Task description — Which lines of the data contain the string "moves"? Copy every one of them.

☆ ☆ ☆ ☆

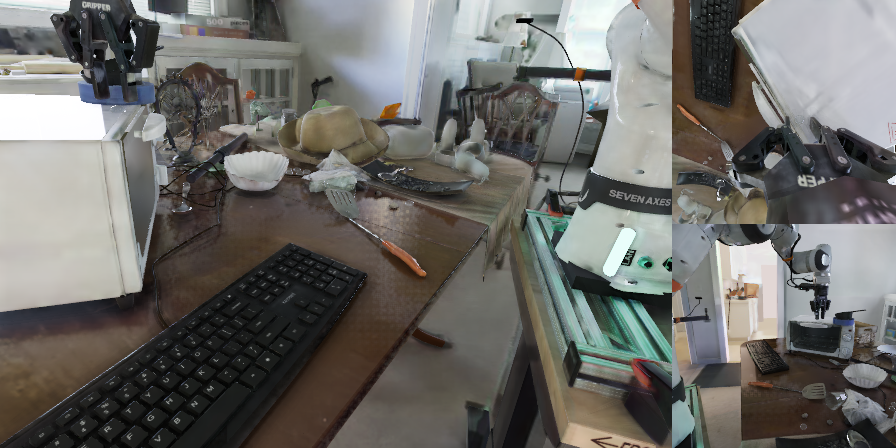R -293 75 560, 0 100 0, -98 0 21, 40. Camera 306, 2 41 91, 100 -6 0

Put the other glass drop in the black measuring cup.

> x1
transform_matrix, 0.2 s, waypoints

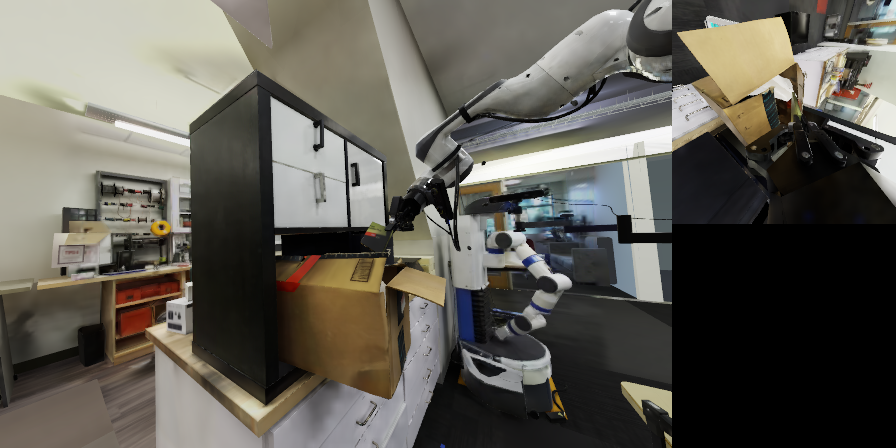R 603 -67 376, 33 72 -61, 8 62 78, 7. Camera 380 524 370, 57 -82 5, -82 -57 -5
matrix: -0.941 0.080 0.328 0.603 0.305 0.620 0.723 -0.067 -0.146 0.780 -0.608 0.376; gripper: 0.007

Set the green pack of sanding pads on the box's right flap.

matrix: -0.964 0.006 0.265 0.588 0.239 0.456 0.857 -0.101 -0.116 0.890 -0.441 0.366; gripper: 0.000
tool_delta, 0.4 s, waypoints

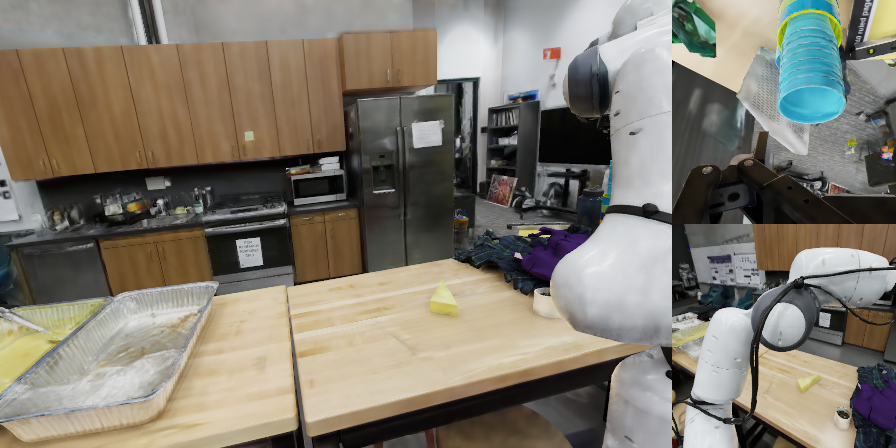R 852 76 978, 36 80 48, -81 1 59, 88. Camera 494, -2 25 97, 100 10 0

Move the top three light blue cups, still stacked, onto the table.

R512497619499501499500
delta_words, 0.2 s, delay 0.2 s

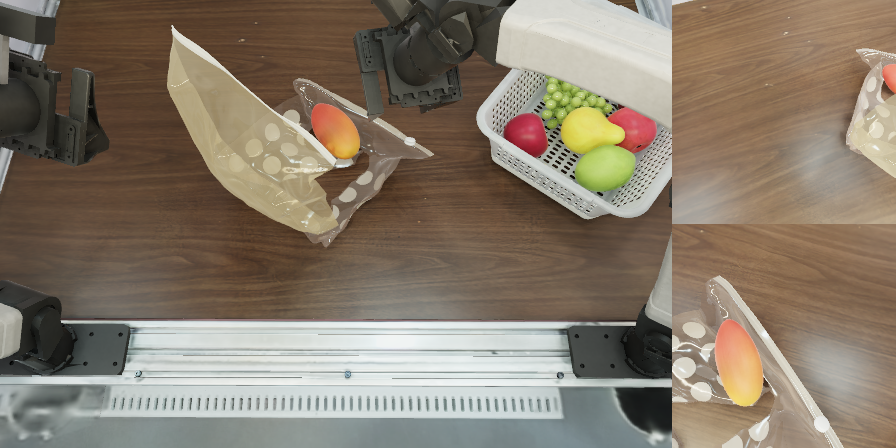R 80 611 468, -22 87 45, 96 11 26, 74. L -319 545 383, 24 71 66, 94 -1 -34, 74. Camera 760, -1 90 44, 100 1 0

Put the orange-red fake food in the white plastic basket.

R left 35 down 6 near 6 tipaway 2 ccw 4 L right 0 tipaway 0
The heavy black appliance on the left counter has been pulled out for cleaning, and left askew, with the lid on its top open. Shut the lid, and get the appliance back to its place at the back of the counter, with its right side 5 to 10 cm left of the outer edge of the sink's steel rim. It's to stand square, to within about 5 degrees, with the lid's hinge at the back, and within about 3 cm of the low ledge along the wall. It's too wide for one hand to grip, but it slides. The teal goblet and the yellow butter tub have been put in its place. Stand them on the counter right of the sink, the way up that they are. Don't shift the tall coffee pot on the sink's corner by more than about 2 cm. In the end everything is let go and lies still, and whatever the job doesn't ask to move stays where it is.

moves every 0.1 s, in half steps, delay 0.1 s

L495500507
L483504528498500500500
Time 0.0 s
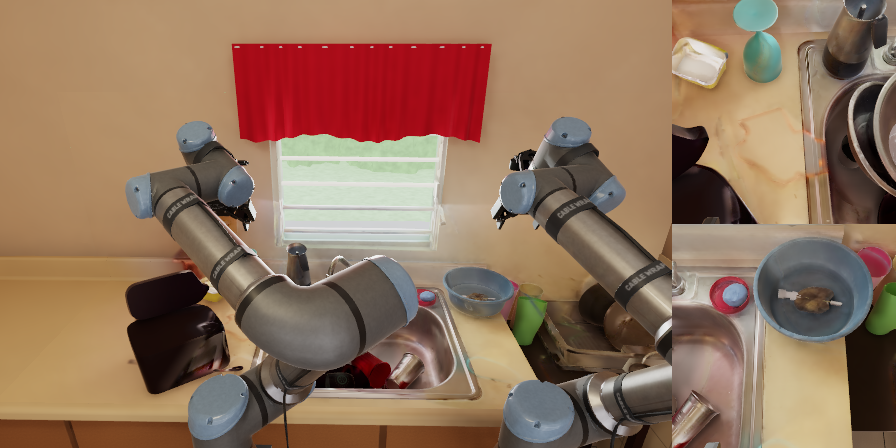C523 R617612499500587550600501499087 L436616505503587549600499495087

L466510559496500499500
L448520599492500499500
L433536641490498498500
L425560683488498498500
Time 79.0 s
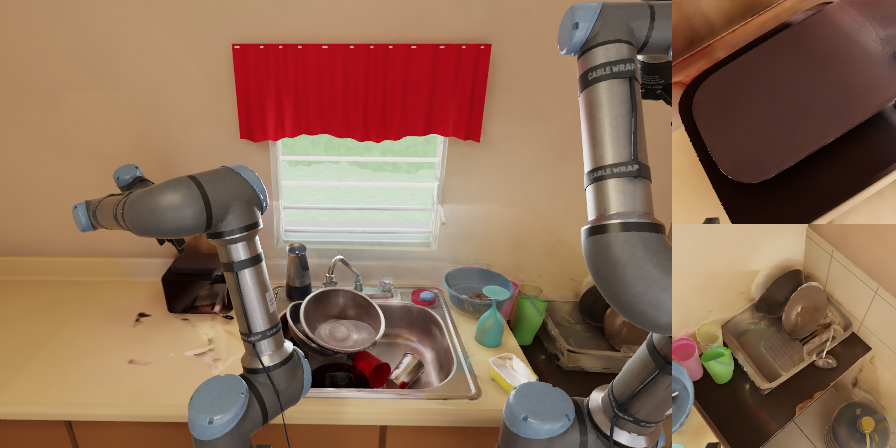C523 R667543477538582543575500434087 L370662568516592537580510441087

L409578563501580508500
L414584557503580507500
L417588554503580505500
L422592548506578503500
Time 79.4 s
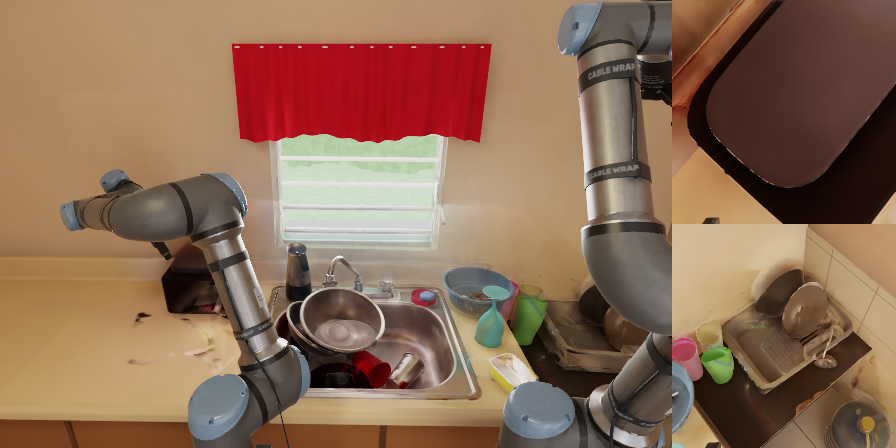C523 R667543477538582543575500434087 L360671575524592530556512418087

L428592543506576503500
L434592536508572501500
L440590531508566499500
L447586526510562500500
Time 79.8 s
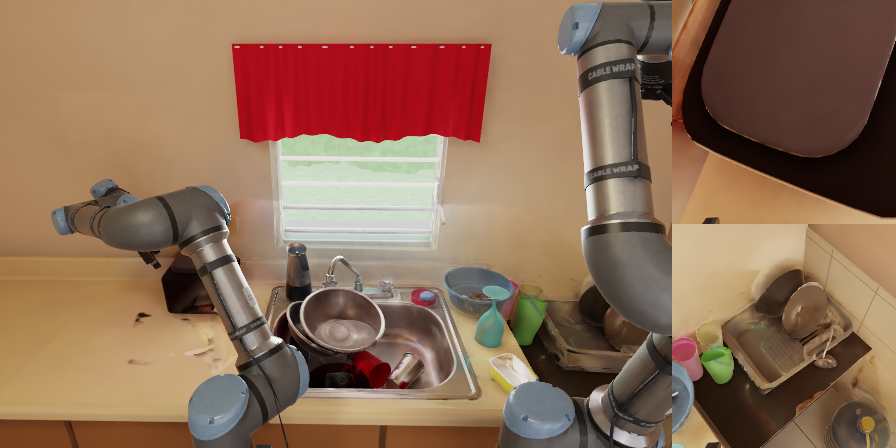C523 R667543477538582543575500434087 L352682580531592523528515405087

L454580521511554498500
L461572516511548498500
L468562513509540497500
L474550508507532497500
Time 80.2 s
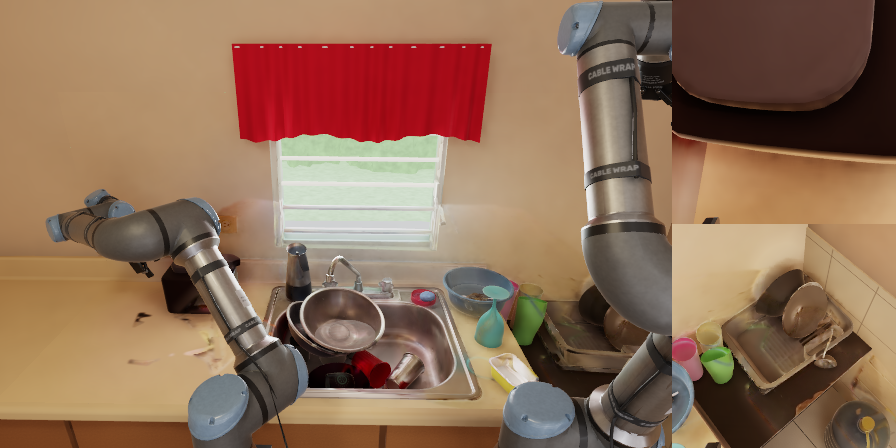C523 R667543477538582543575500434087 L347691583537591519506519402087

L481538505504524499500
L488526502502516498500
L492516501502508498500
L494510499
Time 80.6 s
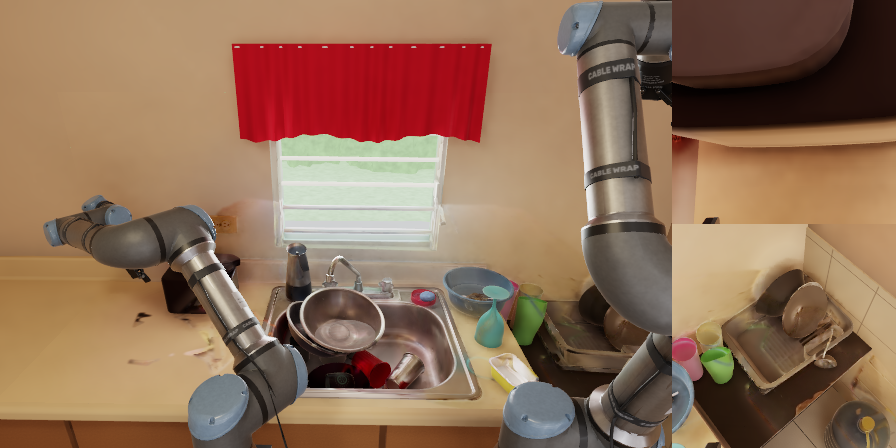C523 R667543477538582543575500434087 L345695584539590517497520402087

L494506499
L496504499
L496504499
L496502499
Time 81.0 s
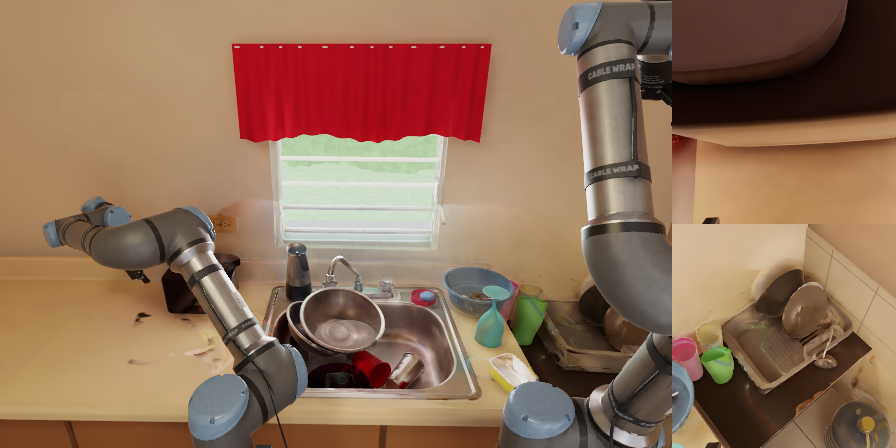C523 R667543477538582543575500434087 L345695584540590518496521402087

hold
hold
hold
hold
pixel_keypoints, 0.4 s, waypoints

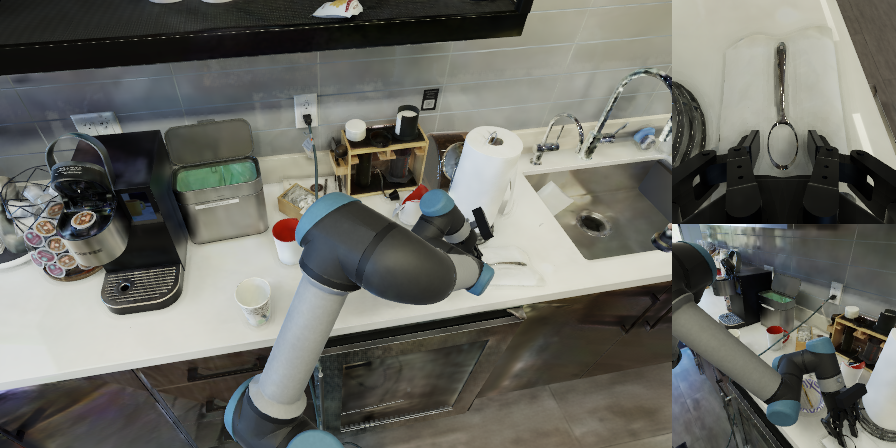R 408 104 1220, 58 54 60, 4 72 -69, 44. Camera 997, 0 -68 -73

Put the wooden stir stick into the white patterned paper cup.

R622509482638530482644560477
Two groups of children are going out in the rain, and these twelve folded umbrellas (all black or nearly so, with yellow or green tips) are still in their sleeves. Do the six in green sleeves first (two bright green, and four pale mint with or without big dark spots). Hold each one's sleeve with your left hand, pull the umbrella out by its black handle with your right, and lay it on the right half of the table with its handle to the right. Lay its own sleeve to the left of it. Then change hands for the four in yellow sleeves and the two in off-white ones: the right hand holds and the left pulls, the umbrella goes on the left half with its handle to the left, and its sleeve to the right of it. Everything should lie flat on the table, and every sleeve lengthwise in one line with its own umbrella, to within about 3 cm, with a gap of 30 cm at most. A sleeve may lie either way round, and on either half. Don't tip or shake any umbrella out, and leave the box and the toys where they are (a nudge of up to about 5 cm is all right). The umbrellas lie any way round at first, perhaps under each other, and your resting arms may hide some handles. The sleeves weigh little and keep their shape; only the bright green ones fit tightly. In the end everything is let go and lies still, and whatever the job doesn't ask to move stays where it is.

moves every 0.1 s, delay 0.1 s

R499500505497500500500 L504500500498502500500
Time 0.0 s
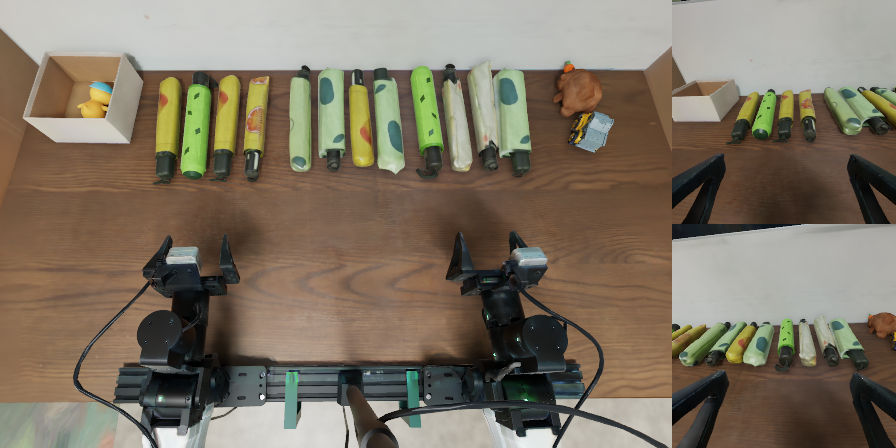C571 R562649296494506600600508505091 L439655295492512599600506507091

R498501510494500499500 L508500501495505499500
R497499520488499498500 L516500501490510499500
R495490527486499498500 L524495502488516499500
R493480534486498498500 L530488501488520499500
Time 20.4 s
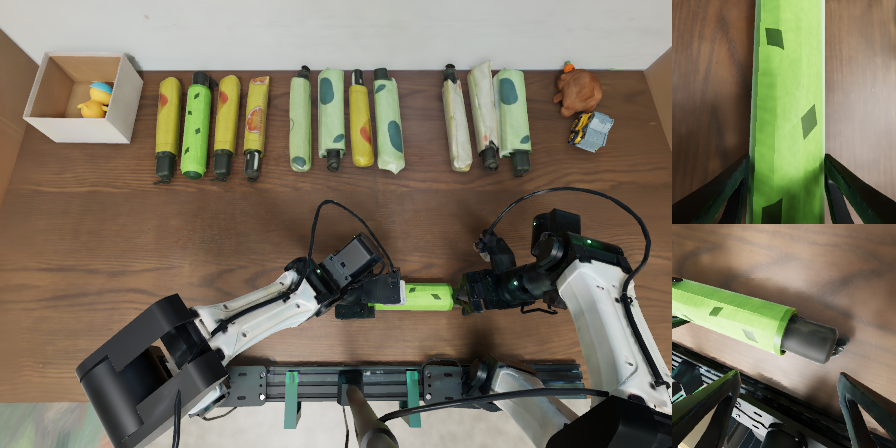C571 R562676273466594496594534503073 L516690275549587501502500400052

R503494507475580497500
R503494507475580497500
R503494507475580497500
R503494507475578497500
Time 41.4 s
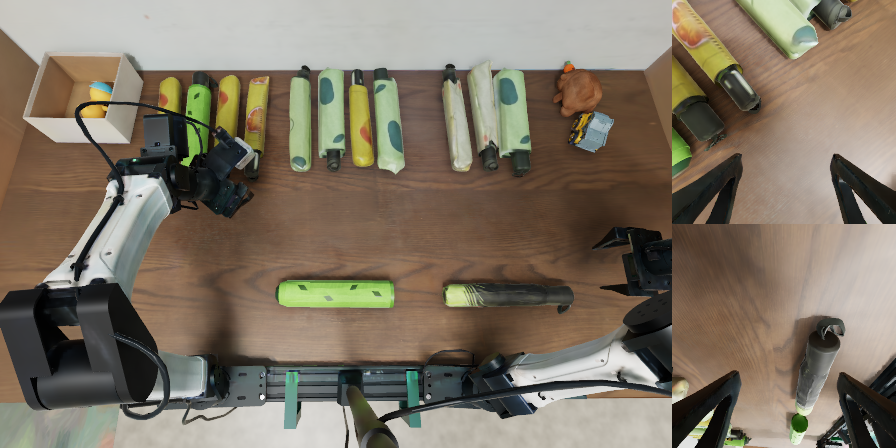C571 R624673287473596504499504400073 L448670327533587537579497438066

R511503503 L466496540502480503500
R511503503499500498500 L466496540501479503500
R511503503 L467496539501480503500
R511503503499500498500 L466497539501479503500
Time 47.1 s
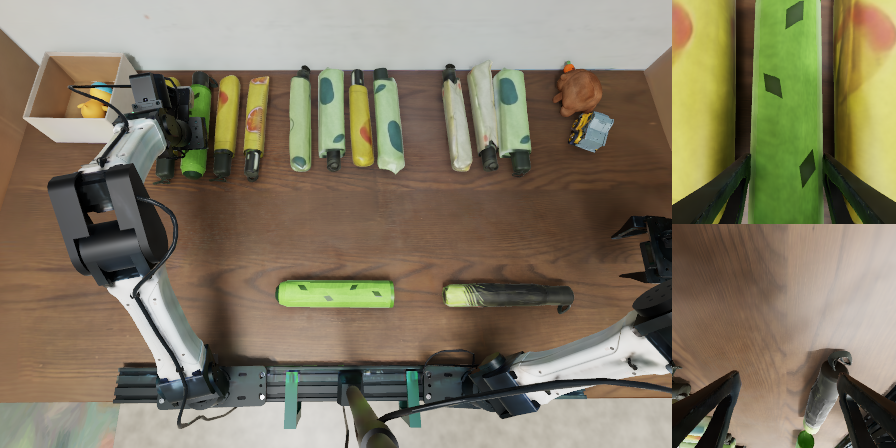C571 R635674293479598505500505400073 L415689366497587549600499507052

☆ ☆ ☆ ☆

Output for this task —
moves every 0.1 s, in half steps, delay 0.1 s
moves every 0.1 s, delay 0.1 s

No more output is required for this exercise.